Segundo os dados provisórios referentes ao período até novembro, estes autos representam 4% do total de infrações.

Oliveira comprometeu-se a detalhar os municípios em falta no relatório de 2026, caso a GNR disponibilize essa informação.

A audição, requerida pelo Chega, focou-se no estado do cadastro territorial e na responsabilidade das autarquias na prevenção de incêndios. Tiago Oliveira defendeu uma abordagem estratégica, afirmando que “os incêndios grandes não se combatem, evitam-se ou previnem-se” e “apagam-se com a cabeça” através de um planeamento municipal e supramunicipal alinhado entre as várias entidades.
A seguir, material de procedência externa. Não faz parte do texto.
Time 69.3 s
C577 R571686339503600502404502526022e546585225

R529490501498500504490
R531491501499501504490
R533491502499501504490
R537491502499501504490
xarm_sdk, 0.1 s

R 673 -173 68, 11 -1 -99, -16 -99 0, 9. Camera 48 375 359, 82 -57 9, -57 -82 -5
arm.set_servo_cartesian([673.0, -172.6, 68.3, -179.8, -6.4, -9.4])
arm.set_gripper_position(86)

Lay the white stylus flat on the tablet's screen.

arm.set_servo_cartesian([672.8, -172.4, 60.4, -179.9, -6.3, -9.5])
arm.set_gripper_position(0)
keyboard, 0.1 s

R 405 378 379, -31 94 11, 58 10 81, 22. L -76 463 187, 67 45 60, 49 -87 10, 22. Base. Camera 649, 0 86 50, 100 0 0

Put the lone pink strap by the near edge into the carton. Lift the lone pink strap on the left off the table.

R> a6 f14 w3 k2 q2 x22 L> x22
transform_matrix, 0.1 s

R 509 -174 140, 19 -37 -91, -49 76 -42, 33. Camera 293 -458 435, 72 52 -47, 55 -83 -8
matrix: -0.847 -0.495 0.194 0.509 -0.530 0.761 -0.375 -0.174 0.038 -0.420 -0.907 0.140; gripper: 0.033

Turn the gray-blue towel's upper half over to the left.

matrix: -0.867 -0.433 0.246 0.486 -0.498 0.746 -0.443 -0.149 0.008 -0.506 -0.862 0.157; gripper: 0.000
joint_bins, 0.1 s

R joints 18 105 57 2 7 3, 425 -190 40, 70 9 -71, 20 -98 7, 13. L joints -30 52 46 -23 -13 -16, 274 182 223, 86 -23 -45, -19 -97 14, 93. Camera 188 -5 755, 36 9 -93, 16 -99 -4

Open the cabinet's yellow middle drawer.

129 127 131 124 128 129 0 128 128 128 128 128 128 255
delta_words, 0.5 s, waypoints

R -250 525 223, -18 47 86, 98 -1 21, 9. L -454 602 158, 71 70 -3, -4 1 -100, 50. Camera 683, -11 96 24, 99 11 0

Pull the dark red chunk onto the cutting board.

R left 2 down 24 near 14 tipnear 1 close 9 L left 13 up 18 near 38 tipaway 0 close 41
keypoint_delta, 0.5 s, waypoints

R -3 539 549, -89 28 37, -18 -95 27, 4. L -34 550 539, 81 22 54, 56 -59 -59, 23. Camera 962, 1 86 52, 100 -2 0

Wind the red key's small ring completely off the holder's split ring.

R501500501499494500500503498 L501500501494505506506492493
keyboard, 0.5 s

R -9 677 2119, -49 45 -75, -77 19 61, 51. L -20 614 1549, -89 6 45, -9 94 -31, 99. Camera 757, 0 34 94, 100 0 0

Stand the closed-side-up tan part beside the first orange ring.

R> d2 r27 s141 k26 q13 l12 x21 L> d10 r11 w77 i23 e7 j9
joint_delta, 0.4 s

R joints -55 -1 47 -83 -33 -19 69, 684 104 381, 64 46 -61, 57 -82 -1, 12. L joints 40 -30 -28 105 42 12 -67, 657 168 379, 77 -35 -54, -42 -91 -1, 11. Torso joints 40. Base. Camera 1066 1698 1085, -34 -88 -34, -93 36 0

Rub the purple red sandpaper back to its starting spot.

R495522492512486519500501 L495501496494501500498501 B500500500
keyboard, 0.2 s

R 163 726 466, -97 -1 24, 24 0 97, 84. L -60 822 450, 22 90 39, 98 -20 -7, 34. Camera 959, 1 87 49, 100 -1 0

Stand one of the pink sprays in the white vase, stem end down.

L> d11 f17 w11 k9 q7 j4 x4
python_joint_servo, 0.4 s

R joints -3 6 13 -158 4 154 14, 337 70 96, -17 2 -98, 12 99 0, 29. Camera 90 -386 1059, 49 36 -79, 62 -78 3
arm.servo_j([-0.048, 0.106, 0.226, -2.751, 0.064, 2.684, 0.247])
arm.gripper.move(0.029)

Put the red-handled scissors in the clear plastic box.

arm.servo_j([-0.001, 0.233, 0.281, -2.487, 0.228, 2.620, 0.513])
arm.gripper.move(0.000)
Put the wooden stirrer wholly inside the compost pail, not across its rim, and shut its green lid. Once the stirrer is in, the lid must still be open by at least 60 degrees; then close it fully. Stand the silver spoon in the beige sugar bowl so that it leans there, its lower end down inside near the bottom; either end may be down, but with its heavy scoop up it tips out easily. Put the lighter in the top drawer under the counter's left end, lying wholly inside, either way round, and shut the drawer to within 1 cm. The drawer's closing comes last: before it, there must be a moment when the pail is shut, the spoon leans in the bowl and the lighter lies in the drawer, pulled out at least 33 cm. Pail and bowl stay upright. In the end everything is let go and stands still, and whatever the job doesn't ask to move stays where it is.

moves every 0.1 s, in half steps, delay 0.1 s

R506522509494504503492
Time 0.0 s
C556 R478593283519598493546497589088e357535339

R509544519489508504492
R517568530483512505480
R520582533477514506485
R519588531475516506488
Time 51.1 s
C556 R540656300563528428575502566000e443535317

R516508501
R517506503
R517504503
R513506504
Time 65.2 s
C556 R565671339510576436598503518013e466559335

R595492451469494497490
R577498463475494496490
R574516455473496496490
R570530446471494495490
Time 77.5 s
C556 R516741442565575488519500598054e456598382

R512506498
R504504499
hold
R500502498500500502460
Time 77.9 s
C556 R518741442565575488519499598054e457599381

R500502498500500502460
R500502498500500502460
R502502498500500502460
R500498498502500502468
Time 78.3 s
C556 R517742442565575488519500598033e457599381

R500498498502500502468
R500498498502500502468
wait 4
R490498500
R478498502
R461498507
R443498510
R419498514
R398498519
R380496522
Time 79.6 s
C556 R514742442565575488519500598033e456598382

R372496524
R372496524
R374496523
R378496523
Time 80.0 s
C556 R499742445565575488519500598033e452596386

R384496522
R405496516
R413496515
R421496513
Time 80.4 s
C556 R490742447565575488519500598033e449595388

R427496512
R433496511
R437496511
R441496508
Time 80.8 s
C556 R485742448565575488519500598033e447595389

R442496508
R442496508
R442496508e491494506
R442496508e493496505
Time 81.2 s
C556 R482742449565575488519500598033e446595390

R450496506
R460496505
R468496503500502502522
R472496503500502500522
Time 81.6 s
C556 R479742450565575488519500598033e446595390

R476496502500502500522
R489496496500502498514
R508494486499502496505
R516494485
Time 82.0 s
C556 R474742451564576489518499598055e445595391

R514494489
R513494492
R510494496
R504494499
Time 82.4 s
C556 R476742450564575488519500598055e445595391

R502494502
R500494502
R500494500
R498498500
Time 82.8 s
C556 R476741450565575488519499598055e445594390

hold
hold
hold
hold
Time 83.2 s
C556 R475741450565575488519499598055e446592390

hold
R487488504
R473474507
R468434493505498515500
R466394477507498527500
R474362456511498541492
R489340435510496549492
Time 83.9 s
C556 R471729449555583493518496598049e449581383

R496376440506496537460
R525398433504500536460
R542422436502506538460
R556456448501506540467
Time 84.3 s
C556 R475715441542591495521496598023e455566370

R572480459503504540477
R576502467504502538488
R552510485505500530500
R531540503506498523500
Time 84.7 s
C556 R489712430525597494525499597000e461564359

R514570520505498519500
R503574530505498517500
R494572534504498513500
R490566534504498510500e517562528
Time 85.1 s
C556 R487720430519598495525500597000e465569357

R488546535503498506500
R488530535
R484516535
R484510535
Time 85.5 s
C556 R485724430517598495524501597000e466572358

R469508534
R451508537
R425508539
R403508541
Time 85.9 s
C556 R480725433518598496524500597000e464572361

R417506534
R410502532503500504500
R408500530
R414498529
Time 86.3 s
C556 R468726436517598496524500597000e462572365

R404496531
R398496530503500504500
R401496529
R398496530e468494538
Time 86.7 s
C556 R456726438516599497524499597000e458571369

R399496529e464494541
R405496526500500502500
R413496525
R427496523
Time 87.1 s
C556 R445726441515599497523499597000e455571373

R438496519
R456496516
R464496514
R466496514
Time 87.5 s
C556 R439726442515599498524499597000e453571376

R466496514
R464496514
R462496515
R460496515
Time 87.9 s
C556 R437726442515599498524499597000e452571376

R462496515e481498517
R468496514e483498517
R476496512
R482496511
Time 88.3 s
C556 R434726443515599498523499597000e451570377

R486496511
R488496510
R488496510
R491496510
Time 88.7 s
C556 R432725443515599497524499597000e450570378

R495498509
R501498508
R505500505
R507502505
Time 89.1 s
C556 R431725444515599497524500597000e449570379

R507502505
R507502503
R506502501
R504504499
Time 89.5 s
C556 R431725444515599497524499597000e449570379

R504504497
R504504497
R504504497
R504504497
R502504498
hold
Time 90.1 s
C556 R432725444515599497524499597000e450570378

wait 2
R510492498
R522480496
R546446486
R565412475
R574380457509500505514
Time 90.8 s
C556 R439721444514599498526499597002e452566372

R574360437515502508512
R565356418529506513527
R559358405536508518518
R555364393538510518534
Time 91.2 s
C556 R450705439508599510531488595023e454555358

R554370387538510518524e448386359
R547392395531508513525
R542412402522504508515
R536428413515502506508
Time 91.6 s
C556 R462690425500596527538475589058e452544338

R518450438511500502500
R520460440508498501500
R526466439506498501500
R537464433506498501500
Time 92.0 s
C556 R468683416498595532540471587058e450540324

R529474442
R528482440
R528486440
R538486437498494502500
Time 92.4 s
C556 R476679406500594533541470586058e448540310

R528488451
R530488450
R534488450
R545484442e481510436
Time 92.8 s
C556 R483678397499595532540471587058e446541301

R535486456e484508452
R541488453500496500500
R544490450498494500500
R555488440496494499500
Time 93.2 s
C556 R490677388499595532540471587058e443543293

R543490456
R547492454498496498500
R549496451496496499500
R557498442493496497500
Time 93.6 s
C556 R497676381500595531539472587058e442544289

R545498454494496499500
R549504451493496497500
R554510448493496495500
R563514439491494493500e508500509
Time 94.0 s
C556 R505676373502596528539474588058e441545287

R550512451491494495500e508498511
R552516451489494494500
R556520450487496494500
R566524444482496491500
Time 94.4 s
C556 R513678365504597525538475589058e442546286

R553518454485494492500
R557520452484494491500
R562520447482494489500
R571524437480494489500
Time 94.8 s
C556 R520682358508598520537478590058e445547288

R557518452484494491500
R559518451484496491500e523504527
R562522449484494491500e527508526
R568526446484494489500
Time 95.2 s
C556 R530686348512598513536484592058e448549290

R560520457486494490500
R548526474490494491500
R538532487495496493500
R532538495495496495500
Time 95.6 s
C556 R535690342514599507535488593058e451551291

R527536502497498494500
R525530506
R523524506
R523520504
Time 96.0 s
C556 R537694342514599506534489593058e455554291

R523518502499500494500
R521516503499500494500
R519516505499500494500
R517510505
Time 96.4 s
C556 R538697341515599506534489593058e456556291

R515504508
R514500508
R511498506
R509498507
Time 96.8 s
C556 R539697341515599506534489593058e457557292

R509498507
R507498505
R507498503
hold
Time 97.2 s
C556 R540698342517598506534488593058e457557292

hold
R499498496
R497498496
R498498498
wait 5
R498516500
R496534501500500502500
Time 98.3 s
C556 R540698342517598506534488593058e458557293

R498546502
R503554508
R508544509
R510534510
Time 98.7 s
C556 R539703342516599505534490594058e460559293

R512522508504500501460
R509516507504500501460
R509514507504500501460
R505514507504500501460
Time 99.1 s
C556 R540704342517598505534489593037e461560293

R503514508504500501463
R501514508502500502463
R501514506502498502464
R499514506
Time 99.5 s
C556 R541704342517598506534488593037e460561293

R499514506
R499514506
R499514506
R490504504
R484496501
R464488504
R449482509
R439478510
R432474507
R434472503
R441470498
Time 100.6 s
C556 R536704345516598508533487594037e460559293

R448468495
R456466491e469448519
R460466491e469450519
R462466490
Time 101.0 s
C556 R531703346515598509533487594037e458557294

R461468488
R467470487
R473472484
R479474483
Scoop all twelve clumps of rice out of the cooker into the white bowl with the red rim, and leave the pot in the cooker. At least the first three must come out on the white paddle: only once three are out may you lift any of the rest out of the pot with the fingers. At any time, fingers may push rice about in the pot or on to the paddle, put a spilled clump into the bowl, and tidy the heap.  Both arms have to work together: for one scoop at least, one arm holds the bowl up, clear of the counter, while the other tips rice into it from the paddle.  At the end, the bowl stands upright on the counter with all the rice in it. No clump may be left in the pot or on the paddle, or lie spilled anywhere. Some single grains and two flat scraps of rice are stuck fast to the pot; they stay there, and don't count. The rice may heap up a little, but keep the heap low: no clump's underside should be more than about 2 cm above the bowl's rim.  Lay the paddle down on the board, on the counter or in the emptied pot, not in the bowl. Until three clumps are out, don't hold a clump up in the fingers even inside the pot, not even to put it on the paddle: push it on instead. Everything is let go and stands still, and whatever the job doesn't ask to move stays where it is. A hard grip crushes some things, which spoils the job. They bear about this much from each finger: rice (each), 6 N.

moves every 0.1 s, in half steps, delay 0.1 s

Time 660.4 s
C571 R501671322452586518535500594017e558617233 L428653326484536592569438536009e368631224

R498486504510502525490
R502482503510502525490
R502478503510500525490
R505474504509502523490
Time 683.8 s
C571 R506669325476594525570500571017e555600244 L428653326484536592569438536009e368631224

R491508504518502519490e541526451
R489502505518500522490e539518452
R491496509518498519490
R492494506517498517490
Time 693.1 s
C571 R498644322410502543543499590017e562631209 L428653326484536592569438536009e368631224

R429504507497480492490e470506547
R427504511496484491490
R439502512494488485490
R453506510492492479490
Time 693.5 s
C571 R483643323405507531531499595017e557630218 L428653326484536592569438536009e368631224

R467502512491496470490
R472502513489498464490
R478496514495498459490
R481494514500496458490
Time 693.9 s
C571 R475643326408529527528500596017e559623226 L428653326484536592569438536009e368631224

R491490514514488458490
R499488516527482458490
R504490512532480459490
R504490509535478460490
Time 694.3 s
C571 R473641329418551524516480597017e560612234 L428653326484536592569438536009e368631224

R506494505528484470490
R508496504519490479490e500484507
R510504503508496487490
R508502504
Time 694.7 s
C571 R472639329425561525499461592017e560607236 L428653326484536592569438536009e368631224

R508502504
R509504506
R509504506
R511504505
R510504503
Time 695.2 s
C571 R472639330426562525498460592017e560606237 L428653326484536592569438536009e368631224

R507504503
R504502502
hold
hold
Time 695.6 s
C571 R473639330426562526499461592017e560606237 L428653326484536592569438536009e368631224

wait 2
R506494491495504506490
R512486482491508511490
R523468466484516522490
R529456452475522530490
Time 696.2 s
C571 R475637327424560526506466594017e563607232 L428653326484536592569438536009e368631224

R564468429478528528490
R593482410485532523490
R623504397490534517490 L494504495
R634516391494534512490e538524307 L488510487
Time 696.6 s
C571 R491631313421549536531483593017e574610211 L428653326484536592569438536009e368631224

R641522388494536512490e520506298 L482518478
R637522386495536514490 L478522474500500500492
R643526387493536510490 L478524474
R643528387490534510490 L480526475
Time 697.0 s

Esclareceu que a missão da AGIF é de “coordenação estratégica, a monitorização e o reporte”, e não de combate direto aos fogos, procurando antes promover o consenso entre as entidades para gerir um problema que afeta mais de 70% do território nacional. O responsável destacou ainda os progressos alcançados, como a redução do número de incêndios para mais de metade, o que resultou em menos fatalidades e comunidades mais preparadas. No que diz respeito ao financiamento, Oliveira sublinhou a necessidade de reforçar o apoio às Zonas de Intervenção Florestal (ZIF), que cobrem 2 milhões de hectares, em contraste com os 124 mil hectares das Áreas Integradas de Gestão da Paisagem (AIGP). Defendeu também um maior financiamento para os agrupamentos de baldios.

Em resposta a críticas sobre o registo de terrenos, explicou que o esforço de cadastro está a ser consolidado com o apoio de 800 técnicos locais através do Balcão Único do Prédio (BUPi). Uma perspetiva crítica foi apresentada por Joaquim Sande Silva, professor e investigador da Escola Superior Agrária de Coimbra (ESAC), que considera a atual estratégia de limpeza de terrenos ineficaz e promotora de espécies invasoras. Sande Silva defende o uso de florestas de folhosas como barreiras naturais ao fogo, dando como exemplo a Mata da Magarça. Informou ainda que o ISCAC Coimbra Business School irá realizar um estudo comparativo de custos e que a ESAC propõe a criação de um polo de treino de restauro florestal.